Moulin Rouge Chanson-Along
Get it? Chanson-along? It's like "sing-along," but en français! Well, sort of! Halfway! Good times, good times, though, that's for sure! It's always good times with Moulin Rouge, especially when we get to chanson along! Hey, that reminds me, who else wants to chew on some razor blades? These ones are kinda rusty, but they should do fine. I got some Drano we can wash 'em down with, too! Good times. Good times! Bagdad Theater.

Never Let Me Go
Mark Romanek's adaptation of Kazuo Ishiguro's low-key sci-fi novel lends a chilly creepiness to its setting, a boarding school where clones (including Carey Mulligan, Keira Knightley, and Andrew Garfield) are raised and harvested for their organs. But the film doesn't know how to deal with the basic interiority of its most crucial themes. The amount of time the children spend at their boarding school, growing indoctrinated with and accustomed to the purpose of their existence, is given short shrift, and as a result a key concept—how horrific circumstances can come to seem perfectly normal—is jostled to the side by the bigger question of why the hell these attractive, healthy teenagers don't just run away.

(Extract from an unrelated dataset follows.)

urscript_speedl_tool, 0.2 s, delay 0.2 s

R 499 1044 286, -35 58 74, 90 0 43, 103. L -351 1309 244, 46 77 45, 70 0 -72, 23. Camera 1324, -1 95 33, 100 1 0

ALISON HALLETT Fox Tower 10.

Nowhere Boy
See review this issue. Various Theaters.

The Peasant and the Priest
A film that "tells the story of two Italian men in their 80s whose ways of life have survived from medieval Italy to the present." Director in attendance; screens as part of the Northwest Film Center's Voices in Action: Human Rights on Film series. Northwest Film Center's Whitsell Auditorium.

Pushing the Elephant
An "intimate family drama set against the backdrop of the 1998 conflict in the Democratic Republic of Congo." Screens as part of the Northwest Film Center's Voices in Action: Human Rights on Film series. Northwest Film Center's Whitsell Auditorium.

Red
See review this issue. Various Theaters.

Stone
See review this issue. Fox Tower 10.

Suck My Flick
A night of homemade short films. More info: portlandfilm.org. Curious Comedy Theater.

Whiskey with Vodka
Andreas Dresden's "film within a film" is advertised as a "spirited, knowingly old-school celebration of thespian eccentricity and the volatile chemistry of moviemaking." Northwest Film Center's Whitsell Auditorium.

You Will Meet A Tall Dark Stranger
See review this issue. Fox Tower 10.